Теперь он строго следит за тем, чтобы я принимала таблетки. В больнице ему сказали, чтобы запивала пилюли теплым питьем и сидела у него в комнате подольше, пока от теплой жидкости лекарство не растворится и не попадет в кровь. Он все выполняет, и я не спорю. Я хочу, чтобы он убедился – мне можно доверять. Я хочу остаться.
Когда Саския с Фиби ушли, мы устраиваем сеанс, он спрашивает, о чем я хотела бы поговорить. Мне хочется рассказать ему, что в больнице я почти все время думала об одном – о том, что разузнала Фиби и что она собирается предпринять, но вместо этого рассказываю ему, как в больничной палате моя кровать превратилась в лодку, а из глубины приплыл кит. Еще рассказала ему, как мне почудилось на экране телевизора твое лицо с подписью: «Сбежала из-под стражи». Он объяснил, что так проявлялось действие седативных препаратов, которые мне давали, они могут вызывать галлюцинации. Он также сказал, чтобы я обращалась к нему всегда, когда мне плохо. Что не нужно ничего скрывать, держать все в себе. Мы ведь не хотим, чтобы ты снова попала в больницу, правда?
В конце сеанса он подает мне конверт. Я открываю, в нем открытка от мисс Джеймс с пожеланием выздоровления. Майк пояснил, что он всем, не только Фиби, сказал, что у меня аппендицит, не считая необходимым вводить школу в курс дела, учитывая, что семестр скоро закончится. Он спросил: как мне кажется, смогу ли я выйти в школу в понедельник? Да, сказала я, очень хочу вернуться в Ветербридж, это лучшая школа из всех, какие я знаю. Мне известно, сказал Майк, что мисс Кемп в курсе дела, мисс Джеймс написала мне, но тебе не нужно беспокоиться, она никому не расскажет. Она- то нет, думаю я, а вот твоя дочь другое дело.
Сегодня мы с Майком решили прогуляться по рынкам. По дороге он рассказывает, что разослал приглашения по случаю моего дня рождения, устроим дома чаепитие в следующую субботу, заглянут старые добрые друзья. Я поблагодарила его, но настроение испортилось при мысли о том, во что превратился бы мой день рождения, останься я с тобой.
Мы покупаем горячий шоколад у одного из прилавков, и продавщица спрашивает, жду ли я Рождества. Да, говорю я, но сначала будет мой день рождения. Она смотрит на Майка, пытается прикинуть мой возраст. Судя по твоему папе, говорит, тебе исполнится семнадцать. Я улыбаюсь – почти угадали. Мне исполнится шестнадцать. Какая разница, что она ошиблась с возрастом, важно то, что, когда она сказала «судя по твоему папе», Майк ее не поправил. Я с улыбкой поворачиваюсь к нему, но он смотрит в другую сторону, он просто не слышал, что она сказала.

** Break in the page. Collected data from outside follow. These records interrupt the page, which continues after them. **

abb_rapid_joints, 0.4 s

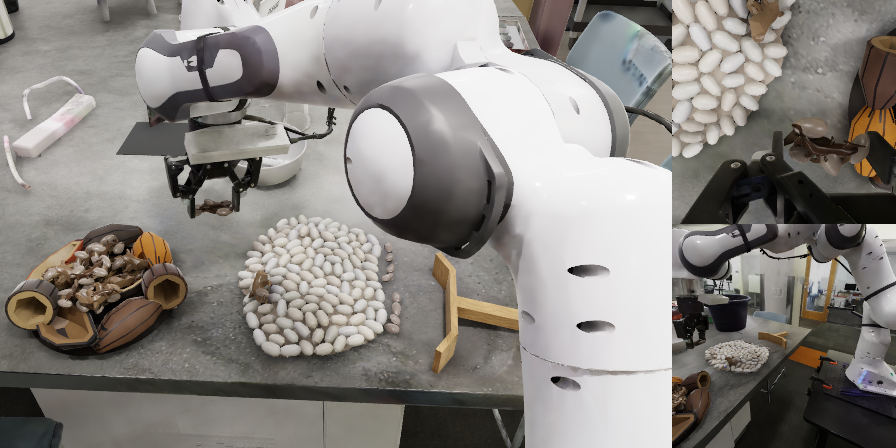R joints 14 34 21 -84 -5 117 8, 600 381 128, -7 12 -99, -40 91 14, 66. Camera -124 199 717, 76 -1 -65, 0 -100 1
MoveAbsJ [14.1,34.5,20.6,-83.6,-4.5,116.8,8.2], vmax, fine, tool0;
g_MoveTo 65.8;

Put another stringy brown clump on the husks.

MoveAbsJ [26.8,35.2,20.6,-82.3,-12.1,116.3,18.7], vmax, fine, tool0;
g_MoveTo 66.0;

Вернувшись домой, я пишу Морган, уточняю, придет ли она, как собиралась. В больнице мне не разрешали пользоваться телефоном, поэтому после выписки обнаружила кучу сообщений от нее. Пусть она тоже думает, что у меня был аппендицит, надеюсь, она не попросит показать шов. Я действительно очень хочу ее видеть, убедиться, что она в порядке. Дома весь остаток дня тихо. Фиби ушла, к Иззи скорее всего, а Саския валяется у себя. Майк работает в кабинете, много дел накопилось, говорит. Пишет обо мне, наверное.

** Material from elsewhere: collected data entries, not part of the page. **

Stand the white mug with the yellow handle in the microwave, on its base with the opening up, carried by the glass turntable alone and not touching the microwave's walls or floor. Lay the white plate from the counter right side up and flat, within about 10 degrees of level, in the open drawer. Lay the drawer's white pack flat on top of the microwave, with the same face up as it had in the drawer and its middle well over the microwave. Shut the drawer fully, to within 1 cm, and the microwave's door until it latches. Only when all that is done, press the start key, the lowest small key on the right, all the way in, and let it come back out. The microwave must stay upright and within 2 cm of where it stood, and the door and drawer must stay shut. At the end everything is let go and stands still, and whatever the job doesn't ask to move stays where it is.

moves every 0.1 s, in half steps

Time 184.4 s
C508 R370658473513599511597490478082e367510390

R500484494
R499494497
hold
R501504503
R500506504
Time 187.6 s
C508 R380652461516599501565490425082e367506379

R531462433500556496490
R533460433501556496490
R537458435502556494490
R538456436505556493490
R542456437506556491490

Пытаюсь рисовать, но не могу сосредоточиться. Не в состоянии отделаться от мыслей о Фиби. Не в ее характере сдаваться, не в ее характере пытаться влезть в чужую шкуру. Хочется зайти к ней в комнату, почитать ее переписку, но это слишком опасно, когда дома Майк. За завтраком вчера у нее было прекрасное настроение, она улыбалась. Не потому же, что рада моему возвращению, нет, конечно. Значит, у нее созрел план.

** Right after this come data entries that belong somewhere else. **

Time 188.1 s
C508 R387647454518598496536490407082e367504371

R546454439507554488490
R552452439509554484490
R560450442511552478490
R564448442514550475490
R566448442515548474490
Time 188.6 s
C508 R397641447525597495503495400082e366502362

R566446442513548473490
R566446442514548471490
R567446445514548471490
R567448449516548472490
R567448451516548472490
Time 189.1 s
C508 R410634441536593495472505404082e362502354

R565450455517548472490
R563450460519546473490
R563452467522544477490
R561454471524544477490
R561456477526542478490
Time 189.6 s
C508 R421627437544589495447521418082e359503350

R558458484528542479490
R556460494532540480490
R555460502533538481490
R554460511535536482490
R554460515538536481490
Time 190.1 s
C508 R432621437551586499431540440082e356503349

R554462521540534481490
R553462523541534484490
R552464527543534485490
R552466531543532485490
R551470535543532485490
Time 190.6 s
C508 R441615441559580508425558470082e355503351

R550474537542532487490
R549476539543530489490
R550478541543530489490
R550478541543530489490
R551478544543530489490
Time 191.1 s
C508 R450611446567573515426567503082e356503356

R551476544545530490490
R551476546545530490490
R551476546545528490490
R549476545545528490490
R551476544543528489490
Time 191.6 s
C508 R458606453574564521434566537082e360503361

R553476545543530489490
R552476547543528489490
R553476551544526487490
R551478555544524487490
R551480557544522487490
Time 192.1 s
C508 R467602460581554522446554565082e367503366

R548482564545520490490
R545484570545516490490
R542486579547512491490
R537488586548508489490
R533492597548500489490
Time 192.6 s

Мне страшно. Я хочу обратно к медсестре, которая ставит галочки в бланке на планшете, к Джози, которая выписывает пируэты возле моей палаты. Земля. Уходит из-под ног. Хочется рассказать Майку про мои опасения, что Фиби могла догадаться обо всем, но не знаю, как это сделать. Ужасно не хочу, чтобы он узнал о том, что я нарушала домашние правила, входила к ней в комнату.
Не зная, что скажу, все равно иду к нему в кабинет, он сам велел приходить в любое время, когда мне плохо. Уже хочу постучаться, поднимаю руку, подношу к двери, но тут слышу, что он разговаривает с кем-то по телефону. Отдергиваю руку, поворачиваю голову ухом к двери и ловлю недолгий разговор. Планы на Рождество и Новый год, потом речь заходит обо мне:
– Думаю, вы правы, Джун, пора подумать о Фиби в первую очередь, это бесспорно. Мне жаль, что мы передумали, но сейчас, когда Милли вернулась, я осознал, что их совместное существование невозможно, это слишком тяжело. И потом, если честно, то необходимость поддерживать ее во время процесса, да еще это недавнее ЧП, все это совершенно измотало меня. Всех нас. Я хочу снова пожить нормальной жизнью хоть немного.
Он молчит, пока Джун отвечает.
– Да, согласен, пока рано сообщать ей об этом, слишком мало времени прошло после больницы, но я уверен, сумею сделать это так, что она все воспримет нормально. Я буду деликатен.
Я отхожу от двери. Больше не собираюсь рассказывать ему, что меня пугает. Он велел ничего не скрывать, но как я могу открыться человеку, который хочет поскорее отделаться от меня.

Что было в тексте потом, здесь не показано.